The intuition that the $n^3$ operations will dominate over the $n^2$ data accesses only works for roughly square matrices.
The real measure should be some kind of surface area to volume.
The difference becomes important for very non-square matrices.

===Can it afford to copy?===
Copying the inputs allows the data to be arranged in a way that provides optimal access for the kernel functions,
but this comes at the cost of allocating temporary space, and an extra read and write of the inputs.

So the first question GEMM faces is, can it afford to copy the inputs?

If so,
- Put into block major format with good alignment
- Take advantage of user contributed kernels and cleanup
- Handle the transpose cases with the copy: make everything into TN (transpose - no-transpose)
- Deal with α in the copy

If not,
- Use the nocopy version
- Make no assumptions on the stride of matrix A and B in memory
- Handle all transpose cases explicitly
- No guarantee about alignment of data
- Support α specific code
- Run the risk of TLB issues, bad strides, etc.

The actual decision is made through a simple heuristic which checks for "skinny cases".

===Cache edge===
For 2nd Level Cache blocking a single cache edge parameter is used.
The high level choose an order to traverse the blocks: ijk, jik, ikj, jki, kij, kji.
These need not be the same order as the product is done within a block.

Typically chosen orders are ijk or jik.
For jik the ideal situation would be to copy A and the NB wide panel of B.
For ijk swap the role of A and B.

Choosing the bigger of M or N for the outer loop reduces the footprint of the copy.
But for large K ATLAS does not even allocate such a large amount of memory.
Instead it defines a parameter, Kp, to give best use of the L2 cache.
Panels are limited to Kp in length.
It first tries to allocate (in the jik case) $M\cdot p + NB\cdot Kp + NB\cdot NB$.
If that fails it tries $2\cdot Kp\cdot NB + NB\cdot NB$.
(If that fails it uses the no-copy version of GEMM, but this case is unlikely for reasonable choices of cache edge.)
Kp is a function of cache edge and NB.

==LAPACK==
When integrating the ATLAS BLAS with LAPACK an important consideration is the choice of blocking factor for LAPACK. If the ATLAS blocking factor is small enough the blocking factor of LAPACK could be set to match that of ATLAS.

To take advantage of recursive factorization, ATLAS provides replacement routines for some LAPACK routines.

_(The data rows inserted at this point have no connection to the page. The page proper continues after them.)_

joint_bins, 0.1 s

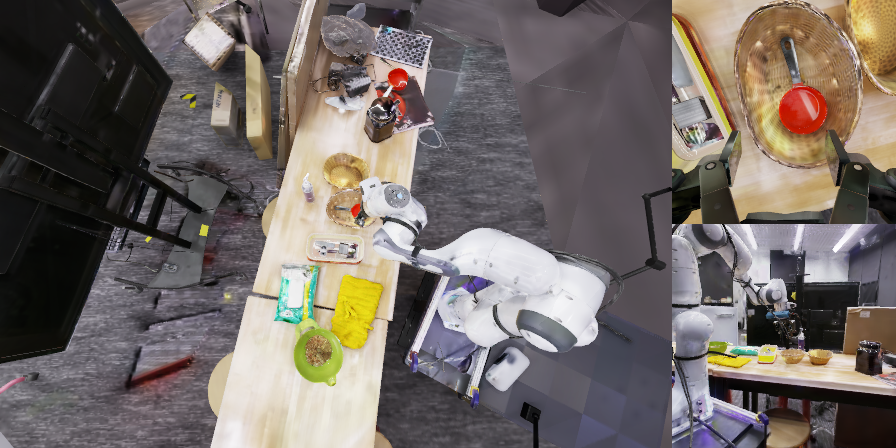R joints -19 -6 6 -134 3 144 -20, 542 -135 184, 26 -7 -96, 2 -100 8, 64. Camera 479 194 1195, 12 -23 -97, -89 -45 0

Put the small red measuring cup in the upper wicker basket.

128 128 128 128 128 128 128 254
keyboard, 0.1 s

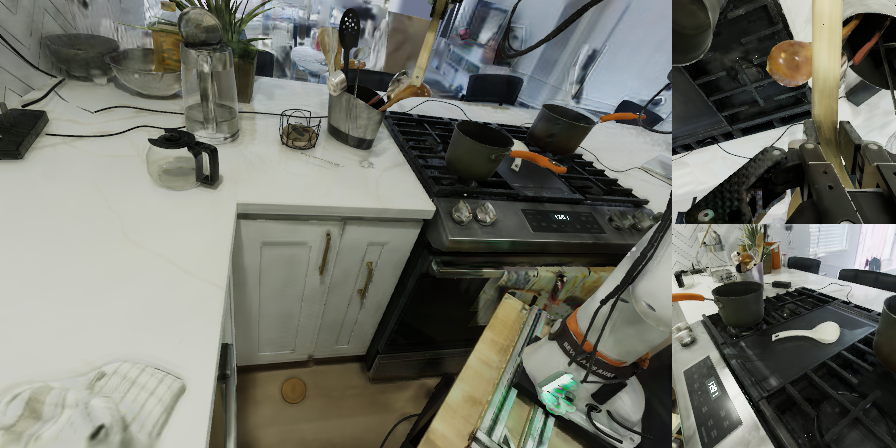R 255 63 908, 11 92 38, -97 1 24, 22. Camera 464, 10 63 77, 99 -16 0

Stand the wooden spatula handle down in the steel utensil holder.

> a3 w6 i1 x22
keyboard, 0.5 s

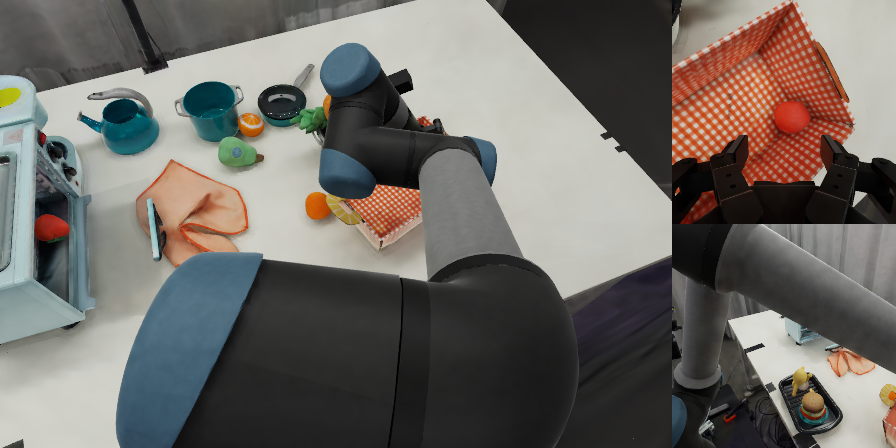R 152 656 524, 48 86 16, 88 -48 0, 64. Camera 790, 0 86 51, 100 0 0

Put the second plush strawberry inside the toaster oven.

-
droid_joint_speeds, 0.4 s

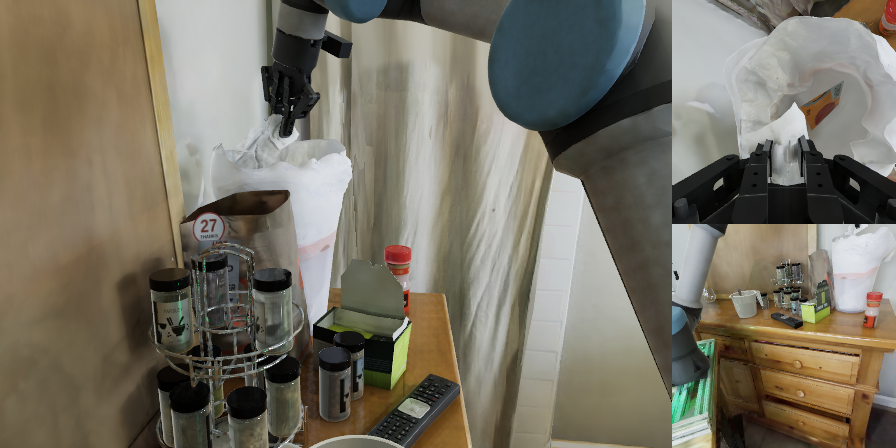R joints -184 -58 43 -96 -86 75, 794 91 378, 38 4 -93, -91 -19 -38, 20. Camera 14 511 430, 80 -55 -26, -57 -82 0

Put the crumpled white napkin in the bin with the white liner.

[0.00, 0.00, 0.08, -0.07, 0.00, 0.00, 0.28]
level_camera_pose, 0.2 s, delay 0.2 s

These simply overwrite the corresponding LAPACK routines from Netlib.

==Need for installation==
Installing ATLAS on a particular platform is a challenging process which is typically done by a system vendor or a local expert and made available to a wider audience.

For many systems, architectural default parameters are available; these are essentially saved searches plus the results of hand tuning.
If the arch defaults work they will likely get 10–15% better performance than the install search. On such systems the installation process is greatly simplified.